Вам когда-нибудь преподавали отечественную историю (допетровского периода) в высшей школе? Если да, то вы должны помнить эту особенную глумливую, ёрническую интонацию преподавателей. Не знаю, из чего берется эта интонация - пакостная и меленькая, - но содержит она в себе одно полезное – нотки какой-то особенной отстранённости. Саморазоблачающийся и стремительно превращающийся в дремучую архаику постмодерн оставил после себя кучи мусора, завалы обломков Большой культуры, из которых возможно пересобрать настоящее и действительно новое. Когда б вы знали из какого сора…
Мне кажется, сочувствующая отстранённость, заинтересованная дистанцированность и автора романа "Лавр" Водолазкина, и режиссёра-постановщика волшебного спектакля во МХАТе Эдуарда Боякова берётся из неряшливого сора культурного разрушения, царившего и у нас, и не у нас в последние десятилетия. Особенно Боякову удалось очень чётко, осознанно артикулировать и, что более важно, показать «собирание камней» после короткого, грязненького, конечного ада и даже адика самооскопления, поселившегося в высокой культуре …Как-то по-особенному в спектакле удалось глумливую интонацию обезвредить, превратив спектакль в большой комментарий к прямо сейчас случающемуся фильму. И даже то, что герой спектакля повторяет очень киношную кэмпбелловскую траекторию, оказывается очень органичным.
Спектакль показал способность к негрязному, нестыдному «низу», что мне представляется крайне важным. У нашей текущей столичной культуры, которая постоянно норовит остаться лишь фактом этнографии московского мещанства в его постсоветской ипостаси, как-то по-особенному не удаётся «низ». Все резвящиеся на ниве «срыва покровов» напоминают оказавшихся в пионерлагере примерных ботанов, которым вдруг, вдалеке от родителей, стало можно пить, курить и материться. Всё это настоящее непотребство к некой культурной работе не имеет никакого отношения. В "Лавре" же мы увидели и услышали очень важную, пока ещё требующую дальнейшей разработки, распевки интонацию. А всё в искусстве начинается с интонации.
Я пропустил премьеру "Лавра" и увидел его только в октябре, когда Эдуард Бояков ещё был худруком МХАТа. Опытные театралы говорят, что к тому времени спектакль уже разогнался, уже стал полнокровным, задышал. Я увидел "Лавр" периода расцвета.
Совершенно не согласен с теми, кто сводит весь удивительный эффект спектакля к музыкальной составляющей. Мне кажется, что несомненный шедевр – музыка из спектакля – лишь важная, но часть партитуры безусловного и дословного, которая в спектакле крайне значима.
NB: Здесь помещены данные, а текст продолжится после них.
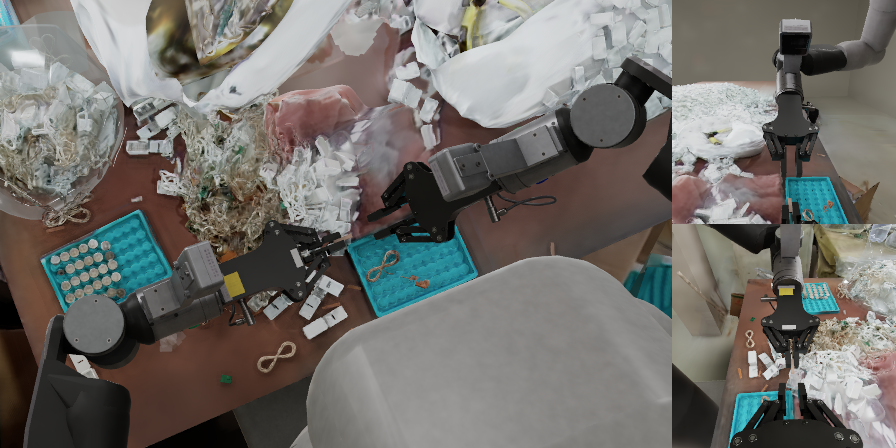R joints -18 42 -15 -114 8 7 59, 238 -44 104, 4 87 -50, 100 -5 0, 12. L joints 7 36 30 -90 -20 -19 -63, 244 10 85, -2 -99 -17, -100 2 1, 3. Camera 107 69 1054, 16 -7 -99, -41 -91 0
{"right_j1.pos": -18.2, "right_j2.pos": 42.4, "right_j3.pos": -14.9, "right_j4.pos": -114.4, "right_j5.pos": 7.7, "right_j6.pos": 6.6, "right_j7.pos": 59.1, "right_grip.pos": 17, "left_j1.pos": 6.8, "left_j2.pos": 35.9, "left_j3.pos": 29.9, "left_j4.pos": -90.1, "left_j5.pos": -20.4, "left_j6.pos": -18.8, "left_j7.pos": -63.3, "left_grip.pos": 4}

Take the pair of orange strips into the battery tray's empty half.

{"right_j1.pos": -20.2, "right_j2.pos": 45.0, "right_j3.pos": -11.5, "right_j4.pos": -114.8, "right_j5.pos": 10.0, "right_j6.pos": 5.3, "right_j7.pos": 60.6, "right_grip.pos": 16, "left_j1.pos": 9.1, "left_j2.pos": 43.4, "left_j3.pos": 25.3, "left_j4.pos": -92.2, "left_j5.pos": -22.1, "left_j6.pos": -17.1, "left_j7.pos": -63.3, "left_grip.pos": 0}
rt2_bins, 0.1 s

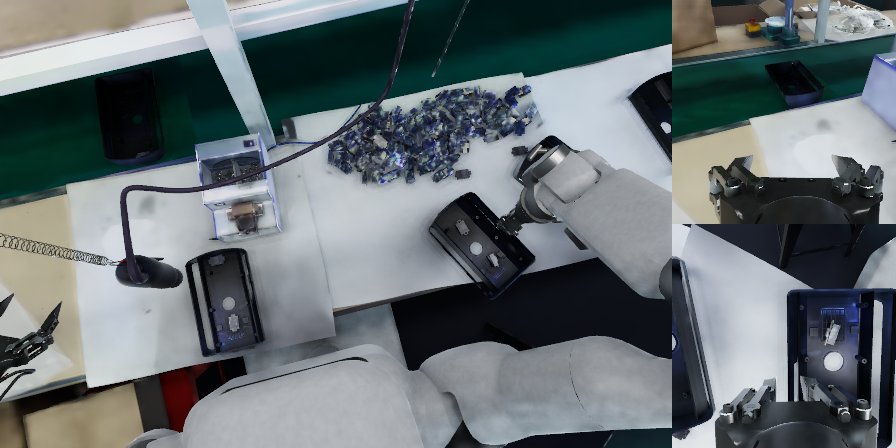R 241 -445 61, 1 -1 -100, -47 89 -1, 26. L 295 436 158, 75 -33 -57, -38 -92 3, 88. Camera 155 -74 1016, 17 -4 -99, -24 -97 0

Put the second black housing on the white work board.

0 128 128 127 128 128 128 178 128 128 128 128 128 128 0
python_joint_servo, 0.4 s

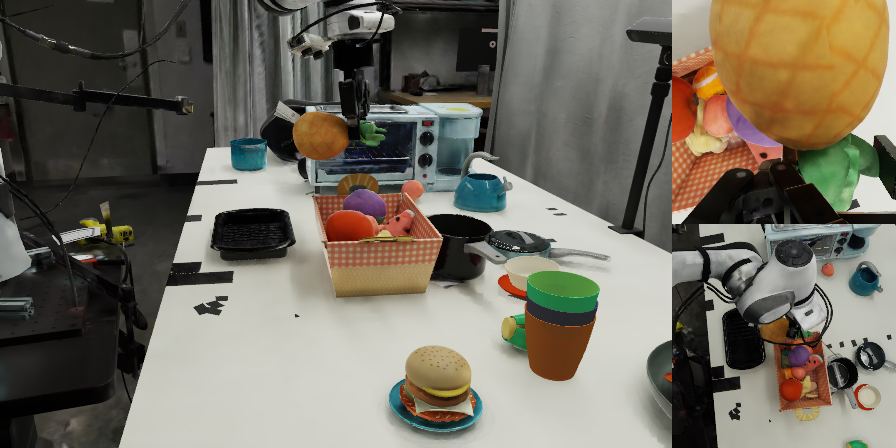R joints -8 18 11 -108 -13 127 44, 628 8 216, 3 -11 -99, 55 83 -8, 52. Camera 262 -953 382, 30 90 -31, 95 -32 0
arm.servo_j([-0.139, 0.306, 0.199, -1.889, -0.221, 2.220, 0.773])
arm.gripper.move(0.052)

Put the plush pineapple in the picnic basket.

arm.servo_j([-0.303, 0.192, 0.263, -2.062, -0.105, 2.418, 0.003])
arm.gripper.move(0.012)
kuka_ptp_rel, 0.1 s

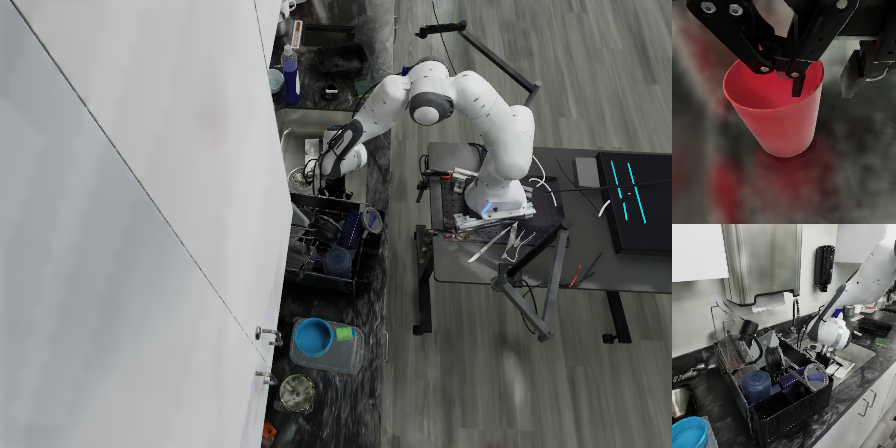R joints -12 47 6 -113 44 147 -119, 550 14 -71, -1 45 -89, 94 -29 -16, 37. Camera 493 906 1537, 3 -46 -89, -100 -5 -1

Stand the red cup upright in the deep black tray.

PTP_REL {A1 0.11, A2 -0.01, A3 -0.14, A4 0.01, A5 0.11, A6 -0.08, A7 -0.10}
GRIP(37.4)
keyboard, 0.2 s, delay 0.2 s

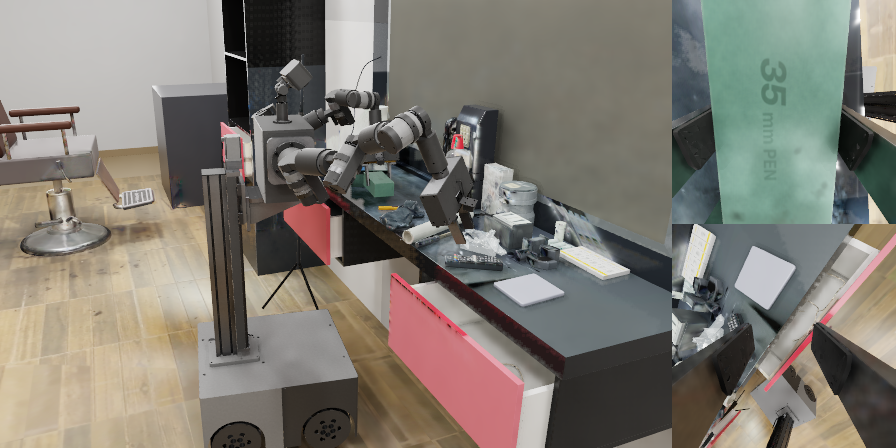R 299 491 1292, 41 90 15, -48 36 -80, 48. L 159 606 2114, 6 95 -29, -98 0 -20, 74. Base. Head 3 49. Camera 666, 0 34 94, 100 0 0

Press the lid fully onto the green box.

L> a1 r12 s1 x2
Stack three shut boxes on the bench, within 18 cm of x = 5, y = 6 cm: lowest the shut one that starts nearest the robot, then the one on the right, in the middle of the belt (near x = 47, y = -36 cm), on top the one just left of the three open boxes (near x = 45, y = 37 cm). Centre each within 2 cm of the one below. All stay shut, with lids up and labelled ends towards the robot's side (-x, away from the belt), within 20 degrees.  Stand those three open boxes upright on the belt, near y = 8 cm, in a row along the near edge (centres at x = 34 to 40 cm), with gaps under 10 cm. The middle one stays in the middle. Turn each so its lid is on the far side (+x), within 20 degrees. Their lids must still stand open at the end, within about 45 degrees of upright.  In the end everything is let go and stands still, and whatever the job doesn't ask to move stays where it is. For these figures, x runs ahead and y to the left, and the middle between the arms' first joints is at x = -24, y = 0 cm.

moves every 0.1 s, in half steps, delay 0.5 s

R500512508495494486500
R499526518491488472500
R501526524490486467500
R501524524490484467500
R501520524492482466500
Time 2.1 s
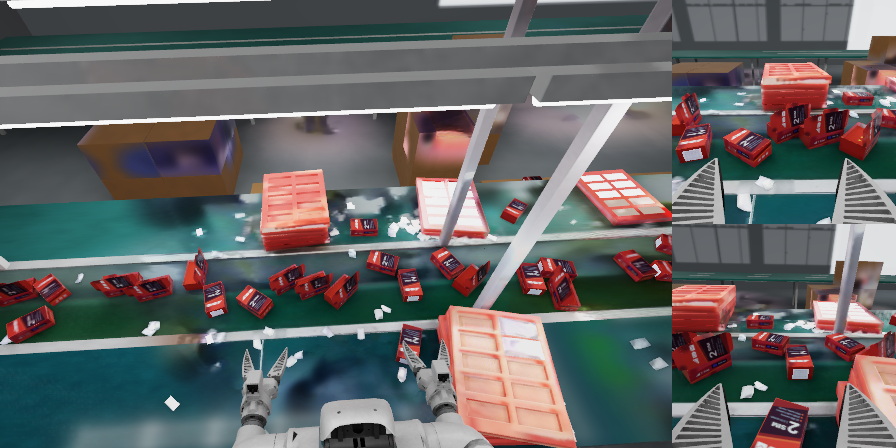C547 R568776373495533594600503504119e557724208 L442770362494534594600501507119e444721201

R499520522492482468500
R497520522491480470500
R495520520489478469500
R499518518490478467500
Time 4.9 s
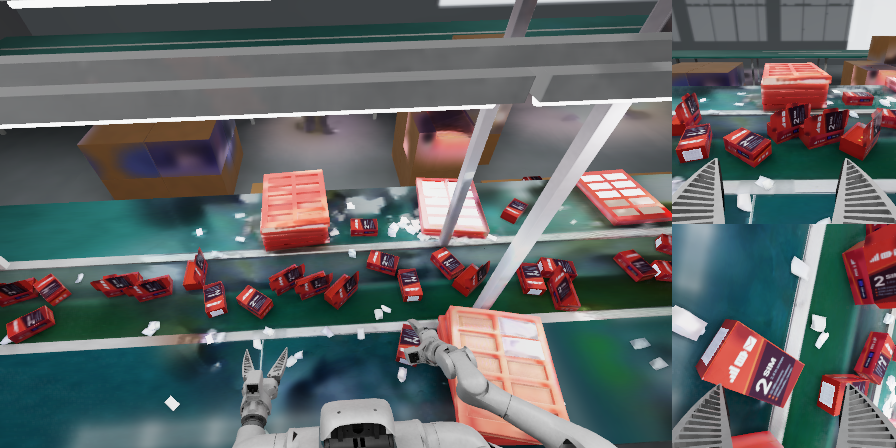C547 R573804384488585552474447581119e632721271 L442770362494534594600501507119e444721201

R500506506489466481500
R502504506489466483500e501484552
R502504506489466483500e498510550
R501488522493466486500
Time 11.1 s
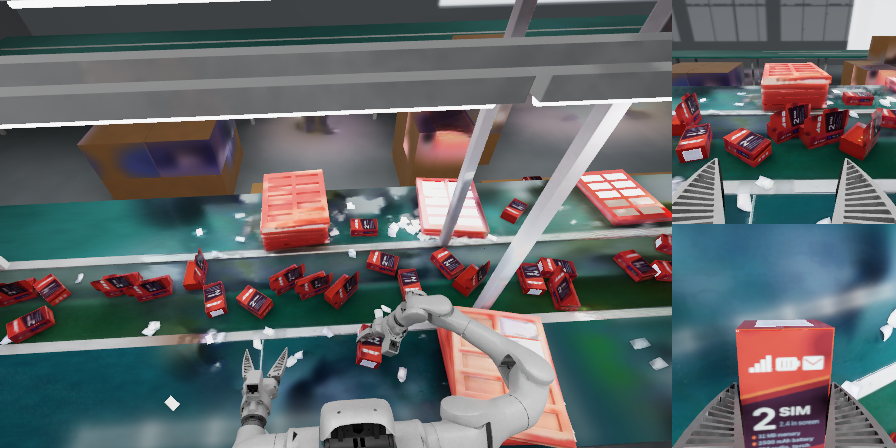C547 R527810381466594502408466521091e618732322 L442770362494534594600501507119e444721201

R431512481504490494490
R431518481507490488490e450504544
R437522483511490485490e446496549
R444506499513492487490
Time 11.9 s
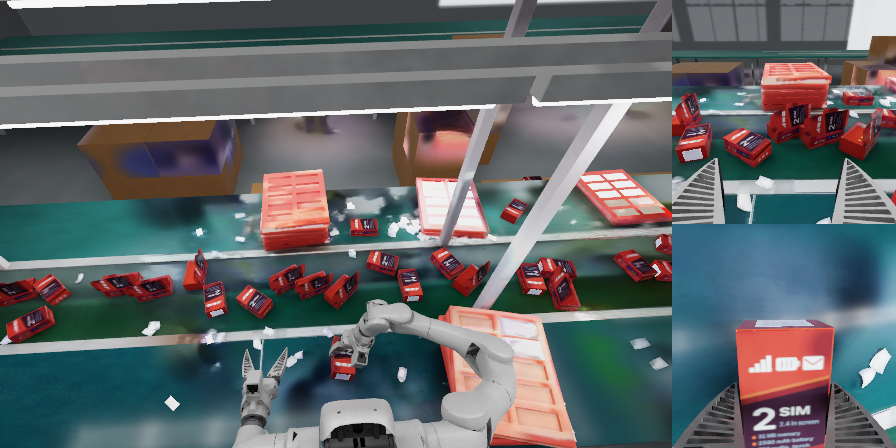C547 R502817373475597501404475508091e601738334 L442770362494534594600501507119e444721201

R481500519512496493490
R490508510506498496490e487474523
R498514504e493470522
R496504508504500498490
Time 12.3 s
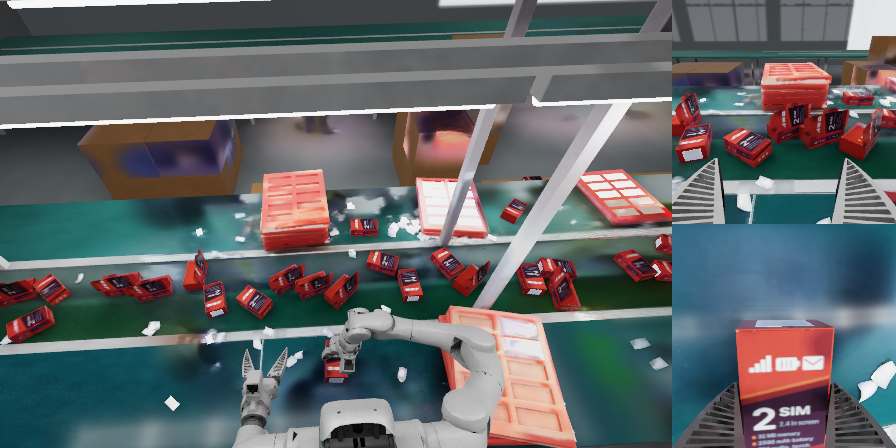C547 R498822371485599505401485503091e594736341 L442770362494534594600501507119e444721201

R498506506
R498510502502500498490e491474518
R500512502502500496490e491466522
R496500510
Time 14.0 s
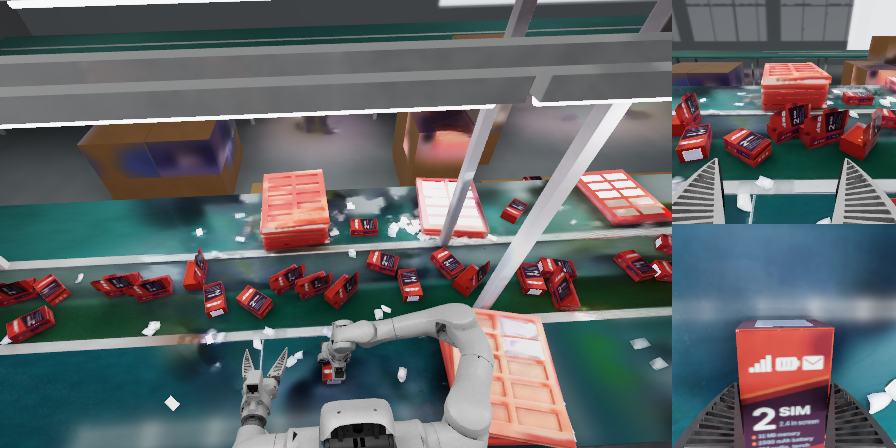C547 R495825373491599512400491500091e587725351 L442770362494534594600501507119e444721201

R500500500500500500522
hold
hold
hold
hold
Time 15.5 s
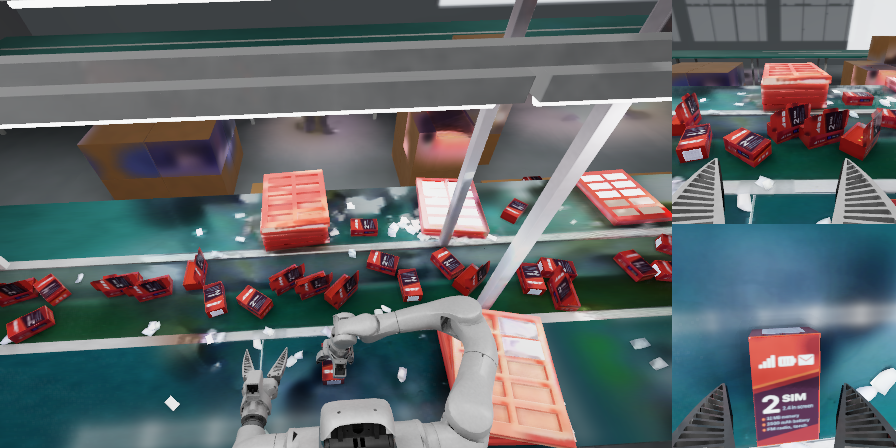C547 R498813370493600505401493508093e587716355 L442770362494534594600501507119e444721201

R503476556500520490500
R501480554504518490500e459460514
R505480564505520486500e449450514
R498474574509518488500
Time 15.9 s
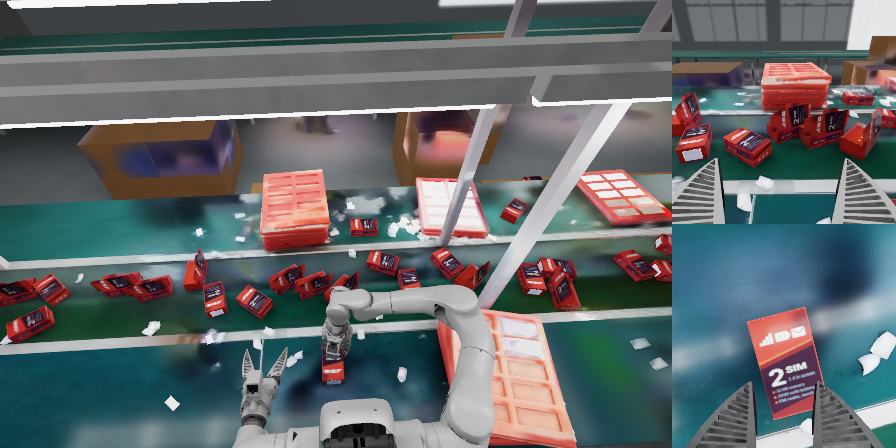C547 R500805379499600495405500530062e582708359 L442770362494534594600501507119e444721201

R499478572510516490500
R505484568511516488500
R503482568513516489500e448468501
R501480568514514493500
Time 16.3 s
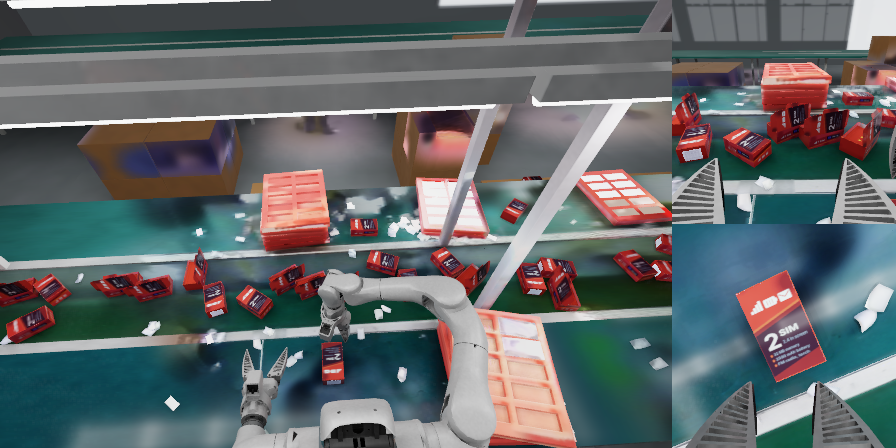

Вообще в "Лавре" имеет место переплетение двух сценических партитур – партитуры театральной условности и реальной дословности, в которой значимы и настоящая и мокрая вода, и настоящая, похожая на волка, собака и прочее.
Невероятной находкой является сценическое решение спектакля. У постоянно вращающейся конструкции работают обе стороны и даже торцовая часть, которая являет поздне-советский панельный многоквартирный дом. Такое сценическое решение уравнивает разные миры. И оказывается, что даже на обычную окраинную брежневку может падать отблеск настоящей святости.
В спектакле есть этот потрясающий, дословный романный киноязык. Актёры не столько действуют, сколько пересказывают, обращают в нарратив свое то догоняющее, то отстающее действие и действование. Бояков нашёл идеальный формальный инструментарий, который филигранно подогнан, точно откалиброван для современных зрителей, жителей двух наложившихся друг друга эпох: эпохи постмодернизма, населённого ломкими, не очень думающими, а скорее присоединяющимися, треснутыми, зацикленными на стилистике, страшащимися впасть в пафос и пошлость людьми; эпохи нео-нео-позитивизма, с её новой героикой и новой архаикой, новой верой в сциентизм, новым изданием «земли и крови». Режиссёр занял какое-то почти идеальное место в пространстве, усилив формальную машинерию особенной интонацией.
Совершенно не портит спектакль медиа-персона Леонида Якубовича, который очень деликатно и дисциплинированно играет на одной ноте. Дмитрий Певцов демонстрирует способность к сценической пластике почти совершенную. В его инкарнации главного героя роль решается пластически. Он являет почти хореографию святости и жертвенности.
Вообще в спектакле намечено столь многое, проманифестировано столь значимое, что не может не вызывать отчаяние то, что опыт строительства национального театра во МХАТе прервался. На пока ещё идущий там "Лавр" обязательно нужно сходить, чтобы увидеть возможность нового, умного, чувственного, пробуждающего воображение русского театра.